Was hatte ich erwartet von Silvia Moreno-Garcias „Die Tochter des Doktor Moreau“? Grusel, Mystery, vielleicht sogar Horror? Gibt es eigentlich eine Gattung die Insel-Horror heißt? Oder wenigstens Halbinsel-Horror? 😉

Was ich aber fand, das war ein Kinderbuch, jedenfalls in der ersten Hälfte. Nun gut, da werden die Personen vorgestellt, der Landsitz, die Gegend. Alles sehr gemächlich, quasi wie im Zeitlupentempo. Keine Höhen, keine Tiefen, es plätschert so dahin. Dann hatte ich Abbruch im Sinn. Nee, dachte ich, dafür ist dir deine Zeit zu schade. Und wow, doch plötzlich und ganz unerwartet wurde es spannend. Hoch spannend. Als hätten zwei verschiedene Autoren hier mit denselben Personen gespielt. Stress kommt auf und die bis dahin recht hölzern agierenden Protagonisten erwachen zum Leben. Etwa so, wie die künstlich erschaffenen Kreaturen, hier hauptsächlich „Hybriden“ genannt. Aber die können alle sprechen, sehen nur komisch aus und leiden an ihren Deformationen. Jedenfalls fast alle, die Titelheldin sieht natürlich nicht komisch aus, die ist schön, wunderschön. Wäre ja auch sonst langweilig – oder?

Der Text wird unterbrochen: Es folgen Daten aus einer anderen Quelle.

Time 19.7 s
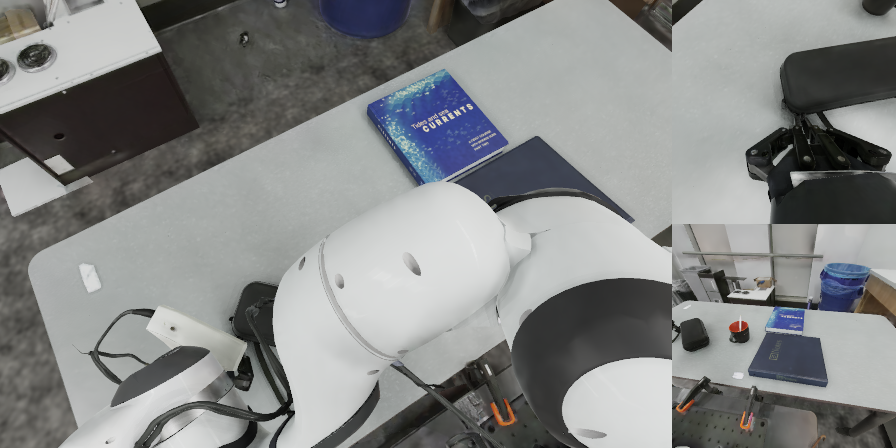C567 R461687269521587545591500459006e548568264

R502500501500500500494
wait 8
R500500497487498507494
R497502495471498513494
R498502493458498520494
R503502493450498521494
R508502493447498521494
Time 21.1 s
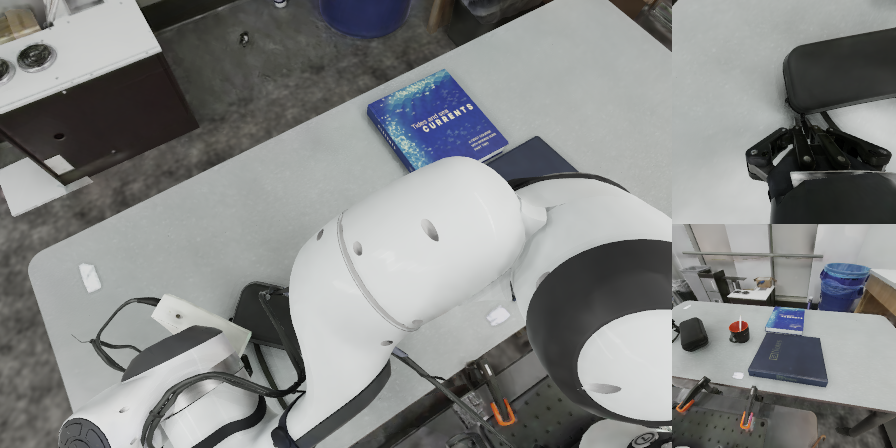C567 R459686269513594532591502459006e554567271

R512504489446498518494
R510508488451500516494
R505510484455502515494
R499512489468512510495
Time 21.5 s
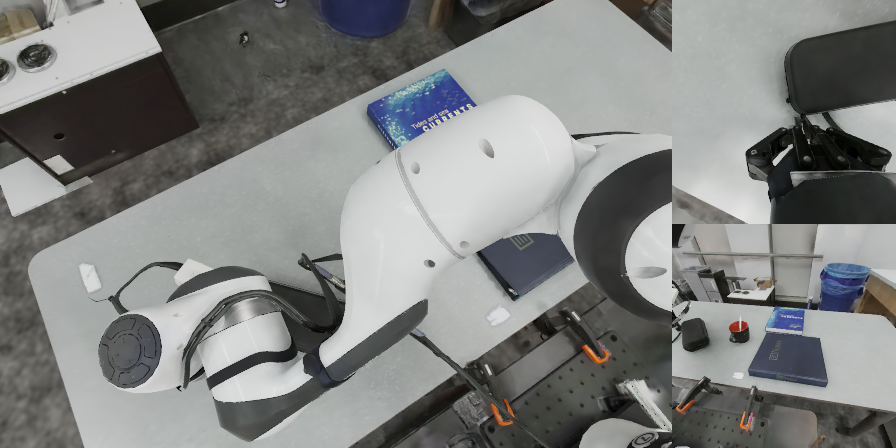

Also, wie gesagt, ab der zweiten Hälfte nimmt das Geschehen deutlich an Fahrt auf. Und der Kampf ums Überleben beginnt und was nun zu tun sei, ob der ganzen Bedrohungen, die da kommen. Auf den Schöpfer der Kreaturen kann frau (hier Carlota genannt) sich auch nicht mehr verlassen, der bekommt einen Hirnschlag, als man ihn am Nötigsten gebraucht hätte. Und liegt fortan im Bett.

Es gibt also einen Kreator, Doktor Moreau, der halb-menschliche, halb-tierische Lebewesen in seinem Labor erschafft. Das sollen mal die Sklaven für die Landarbeit werden, was sie aber gar nicht leisten können, denn sie leiden, siehe oben. Und sind teilweise nur sehr eingeschränkt einsatzfähig. Carlota, Doktor Moreaus Tochter, erzählt in jedem zweiten Kapitel den Fortgang der Geschichte aus ihrer Sicht. Das jeweils andere Kapitel ist für Montgomery reserviert, dem britischen Gutsverwalter. Der hat eher so Kommissars-Eigenschaften im Stil unserer Zeit: Er säuft und ist ständig deprimiert.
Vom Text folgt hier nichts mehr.